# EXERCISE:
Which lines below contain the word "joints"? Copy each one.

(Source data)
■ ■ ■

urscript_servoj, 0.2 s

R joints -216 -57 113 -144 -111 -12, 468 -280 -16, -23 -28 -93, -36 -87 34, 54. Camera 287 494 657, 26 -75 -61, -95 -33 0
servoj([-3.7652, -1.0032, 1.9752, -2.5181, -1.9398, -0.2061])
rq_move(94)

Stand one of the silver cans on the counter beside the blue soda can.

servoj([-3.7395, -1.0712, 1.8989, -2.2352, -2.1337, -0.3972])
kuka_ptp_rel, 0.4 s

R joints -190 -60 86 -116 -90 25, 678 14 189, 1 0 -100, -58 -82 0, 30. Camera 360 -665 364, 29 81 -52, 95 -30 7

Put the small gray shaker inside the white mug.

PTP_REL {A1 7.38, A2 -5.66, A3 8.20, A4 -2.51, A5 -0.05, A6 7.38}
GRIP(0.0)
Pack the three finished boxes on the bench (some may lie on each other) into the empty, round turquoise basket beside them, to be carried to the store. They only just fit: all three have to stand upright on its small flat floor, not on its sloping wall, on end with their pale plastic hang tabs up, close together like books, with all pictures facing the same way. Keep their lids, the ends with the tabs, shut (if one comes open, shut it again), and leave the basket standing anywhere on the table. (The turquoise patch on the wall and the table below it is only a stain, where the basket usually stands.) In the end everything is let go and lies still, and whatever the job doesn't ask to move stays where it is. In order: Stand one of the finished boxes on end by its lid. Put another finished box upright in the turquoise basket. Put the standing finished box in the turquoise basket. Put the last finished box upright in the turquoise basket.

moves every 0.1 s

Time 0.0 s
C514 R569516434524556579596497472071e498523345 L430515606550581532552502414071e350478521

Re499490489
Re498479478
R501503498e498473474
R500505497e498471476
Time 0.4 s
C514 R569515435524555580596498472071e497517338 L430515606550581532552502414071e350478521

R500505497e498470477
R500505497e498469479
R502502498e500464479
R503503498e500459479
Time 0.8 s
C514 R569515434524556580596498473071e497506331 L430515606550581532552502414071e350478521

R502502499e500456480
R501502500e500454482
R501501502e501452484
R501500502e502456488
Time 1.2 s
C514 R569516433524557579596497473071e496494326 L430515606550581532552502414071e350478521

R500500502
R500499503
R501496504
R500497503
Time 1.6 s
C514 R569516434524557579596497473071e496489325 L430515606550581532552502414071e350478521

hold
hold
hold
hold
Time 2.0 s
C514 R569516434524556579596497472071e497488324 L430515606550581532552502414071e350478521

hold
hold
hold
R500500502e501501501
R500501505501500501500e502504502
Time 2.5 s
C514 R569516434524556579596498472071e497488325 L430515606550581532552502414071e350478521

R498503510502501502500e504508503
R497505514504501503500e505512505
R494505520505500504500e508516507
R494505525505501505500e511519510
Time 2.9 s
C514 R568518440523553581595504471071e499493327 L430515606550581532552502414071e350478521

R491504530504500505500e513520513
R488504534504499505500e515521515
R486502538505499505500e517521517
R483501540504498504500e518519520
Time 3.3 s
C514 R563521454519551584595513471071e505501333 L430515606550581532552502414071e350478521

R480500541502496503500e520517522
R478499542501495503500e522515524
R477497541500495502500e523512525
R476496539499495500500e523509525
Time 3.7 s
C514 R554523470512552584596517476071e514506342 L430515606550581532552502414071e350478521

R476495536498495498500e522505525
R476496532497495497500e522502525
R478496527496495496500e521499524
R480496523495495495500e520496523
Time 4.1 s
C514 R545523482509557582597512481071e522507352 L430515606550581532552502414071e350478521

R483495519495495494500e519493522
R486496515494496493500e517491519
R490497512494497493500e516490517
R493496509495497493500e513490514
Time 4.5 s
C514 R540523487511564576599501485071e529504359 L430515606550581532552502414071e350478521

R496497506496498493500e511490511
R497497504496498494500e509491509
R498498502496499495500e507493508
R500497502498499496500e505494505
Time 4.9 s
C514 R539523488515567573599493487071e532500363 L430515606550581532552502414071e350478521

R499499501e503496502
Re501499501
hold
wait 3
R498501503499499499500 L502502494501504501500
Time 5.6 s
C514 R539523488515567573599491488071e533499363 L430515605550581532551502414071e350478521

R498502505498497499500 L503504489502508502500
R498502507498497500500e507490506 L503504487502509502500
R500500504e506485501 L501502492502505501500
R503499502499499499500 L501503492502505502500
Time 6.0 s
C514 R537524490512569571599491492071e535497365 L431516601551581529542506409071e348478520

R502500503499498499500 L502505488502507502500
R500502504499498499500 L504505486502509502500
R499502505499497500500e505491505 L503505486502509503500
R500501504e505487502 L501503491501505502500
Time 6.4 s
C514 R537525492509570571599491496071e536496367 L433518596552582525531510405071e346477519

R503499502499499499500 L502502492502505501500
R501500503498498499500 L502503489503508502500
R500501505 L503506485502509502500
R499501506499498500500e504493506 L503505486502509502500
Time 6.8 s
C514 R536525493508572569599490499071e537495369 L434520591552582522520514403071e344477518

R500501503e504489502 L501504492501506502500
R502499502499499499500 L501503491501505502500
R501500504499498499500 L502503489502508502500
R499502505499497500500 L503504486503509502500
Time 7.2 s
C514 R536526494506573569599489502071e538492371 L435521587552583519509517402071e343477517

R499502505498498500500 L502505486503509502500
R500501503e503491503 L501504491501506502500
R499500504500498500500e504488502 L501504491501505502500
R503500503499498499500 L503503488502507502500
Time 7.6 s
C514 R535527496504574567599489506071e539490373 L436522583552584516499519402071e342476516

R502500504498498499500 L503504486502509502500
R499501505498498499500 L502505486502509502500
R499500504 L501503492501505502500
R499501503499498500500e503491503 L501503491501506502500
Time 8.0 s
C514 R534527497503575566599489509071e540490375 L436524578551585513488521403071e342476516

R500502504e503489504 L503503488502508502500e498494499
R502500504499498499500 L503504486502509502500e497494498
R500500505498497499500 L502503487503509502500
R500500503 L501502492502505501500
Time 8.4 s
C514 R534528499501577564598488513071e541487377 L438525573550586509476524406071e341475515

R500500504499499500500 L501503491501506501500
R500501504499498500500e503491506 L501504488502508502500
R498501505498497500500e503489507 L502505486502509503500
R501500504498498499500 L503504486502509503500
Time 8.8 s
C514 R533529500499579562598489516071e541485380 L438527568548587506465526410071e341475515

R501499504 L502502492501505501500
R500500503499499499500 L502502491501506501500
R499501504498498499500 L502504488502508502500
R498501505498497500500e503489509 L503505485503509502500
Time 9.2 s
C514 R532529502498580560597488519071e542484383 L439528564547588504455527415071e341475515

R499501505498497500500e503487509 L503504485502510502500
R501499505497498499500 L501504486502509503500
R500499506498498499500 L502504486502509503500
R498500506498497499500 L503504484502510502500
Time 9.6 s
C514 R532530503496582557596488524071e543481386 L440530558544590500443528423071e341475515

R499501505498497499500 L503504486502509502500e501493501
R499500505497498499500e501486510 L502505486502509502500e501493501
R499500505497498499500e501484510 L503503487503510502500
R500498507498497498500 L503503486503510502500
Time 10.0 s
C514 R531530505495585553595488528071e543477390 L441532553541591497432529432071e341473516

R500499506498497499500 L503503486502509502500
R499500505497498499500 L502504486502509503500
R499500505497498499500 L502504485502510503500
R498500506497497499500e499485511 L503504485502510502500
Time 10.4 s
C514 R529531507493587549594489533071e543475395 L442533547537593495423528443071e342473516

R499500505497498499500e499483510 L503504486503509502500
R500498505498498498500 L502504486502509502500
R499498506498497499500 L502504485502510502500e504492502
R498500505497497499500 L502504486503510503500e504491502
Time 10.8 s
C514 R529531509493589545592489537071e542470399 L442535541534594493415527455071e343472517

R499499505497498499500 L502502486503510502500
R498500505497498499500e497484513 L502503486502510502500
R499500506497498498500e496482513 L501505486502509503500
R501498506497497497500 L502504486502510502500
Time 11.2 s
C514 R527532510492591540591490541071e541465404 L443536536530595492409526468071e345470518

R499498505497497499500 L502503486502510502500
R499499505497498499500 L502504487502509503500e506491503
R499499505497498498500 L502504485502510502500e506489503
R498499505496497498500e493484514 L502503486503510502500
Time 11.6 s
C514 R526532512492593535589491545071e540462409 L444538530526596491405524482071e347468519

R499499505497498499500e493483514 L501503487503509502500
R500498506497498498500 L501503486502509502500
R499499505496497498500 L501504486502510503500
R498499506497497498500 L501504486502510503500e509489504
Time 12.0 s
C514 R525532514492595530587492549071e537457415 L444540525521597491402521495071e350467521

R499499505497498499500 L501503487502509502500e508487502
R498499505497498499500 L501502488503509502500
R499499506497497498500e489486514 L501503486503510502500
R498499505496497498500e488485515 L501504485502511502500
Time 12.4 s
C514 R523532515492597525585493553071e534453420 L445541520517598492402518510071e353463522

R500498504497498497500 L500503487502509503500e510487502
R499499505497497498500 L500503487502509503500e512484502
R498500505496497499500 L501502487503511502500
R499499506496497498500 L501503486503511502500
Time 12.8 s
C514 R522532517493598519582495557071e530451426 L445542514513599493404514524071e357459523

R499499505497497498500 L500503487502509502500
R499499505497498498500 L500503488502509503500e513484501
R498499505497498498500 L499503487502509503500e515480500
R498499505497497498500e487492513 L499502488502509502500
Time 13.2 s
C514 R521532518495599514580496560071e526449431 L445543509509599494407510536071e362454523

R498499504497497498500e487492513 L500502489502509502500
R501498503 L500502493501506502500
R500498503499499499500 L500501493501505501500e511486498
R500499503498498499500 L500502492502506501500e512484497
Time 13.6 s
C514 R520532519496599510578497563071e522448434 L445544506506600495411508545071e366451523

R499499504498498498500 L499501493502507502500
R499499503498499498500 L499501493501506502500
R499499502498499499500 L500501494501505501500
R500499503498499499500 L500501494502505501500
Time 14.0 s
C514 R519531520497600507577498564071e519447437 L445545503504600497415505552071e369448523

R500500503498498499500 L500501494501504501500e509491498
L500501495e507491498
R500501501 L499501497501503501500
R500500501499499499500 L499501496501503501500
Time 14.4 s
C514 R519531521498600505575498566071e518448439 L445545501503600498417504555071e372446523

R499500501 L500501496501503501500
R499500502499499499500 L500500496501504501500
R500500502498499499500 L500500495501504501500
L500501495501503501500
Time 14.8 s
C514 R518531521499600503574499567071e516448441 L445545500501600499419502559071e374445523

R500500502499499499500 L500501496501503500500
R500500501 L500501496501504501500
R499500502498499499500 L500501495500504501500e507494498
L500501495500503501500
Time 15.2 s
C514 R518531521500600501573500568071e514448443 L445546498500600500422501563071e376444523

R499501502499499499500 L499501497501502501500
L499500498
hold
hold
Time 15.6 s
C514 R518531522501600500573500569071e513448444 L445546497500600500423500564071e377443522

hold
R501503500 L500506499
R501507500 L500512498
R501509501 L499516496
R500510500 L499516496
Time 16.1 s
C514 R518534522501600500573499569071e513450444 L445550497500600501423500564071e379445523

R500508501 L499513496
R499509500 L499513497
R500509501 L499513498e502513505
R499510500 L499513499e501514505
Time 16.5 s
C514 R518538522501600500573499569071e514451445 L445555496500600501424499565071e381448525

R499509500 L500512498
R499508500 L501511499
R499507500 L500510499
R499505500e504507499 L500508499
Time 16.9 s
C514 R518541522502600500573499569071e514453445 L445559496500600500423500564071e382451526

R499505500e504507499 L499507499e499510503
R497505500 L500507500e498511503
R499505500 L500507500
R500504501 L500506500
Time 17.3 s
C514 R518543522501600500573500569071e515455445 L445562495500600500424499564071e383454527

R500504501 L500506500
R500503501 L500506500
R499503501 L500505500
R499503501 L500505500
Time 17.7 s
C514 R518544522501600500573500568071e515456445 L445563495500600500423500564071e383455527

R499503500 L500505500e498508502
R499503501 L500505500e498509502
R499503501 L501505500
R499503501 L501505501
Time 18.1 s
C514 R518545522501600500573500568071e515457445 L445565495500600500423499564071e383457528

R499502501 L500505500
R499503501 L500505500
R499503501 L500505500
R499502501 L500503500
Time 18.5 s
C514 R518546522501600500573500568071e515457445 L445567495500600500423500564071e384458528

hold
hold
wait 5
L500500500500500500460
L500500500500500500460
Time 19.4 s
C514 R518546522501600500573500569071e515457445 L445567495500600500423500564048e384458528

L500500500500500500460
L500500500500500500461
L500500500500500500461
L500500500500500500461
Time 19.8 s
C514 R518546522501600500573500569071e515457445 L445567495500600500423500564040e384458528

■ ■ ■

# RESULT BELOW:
R joints -216 -57 113 -144 -111 -12, 468 -280 -16, -23 -28 -93, -36 -87 34, 54. Camera 287 494 657, 26 -75 -61, -95 -33 0
R joints -190 -60 86 -116 -90 25, 678 14 189, 1 0 -100, -58 -82 0, 30. Camera 360 -665 364, 29 81 -52, 95 -30 7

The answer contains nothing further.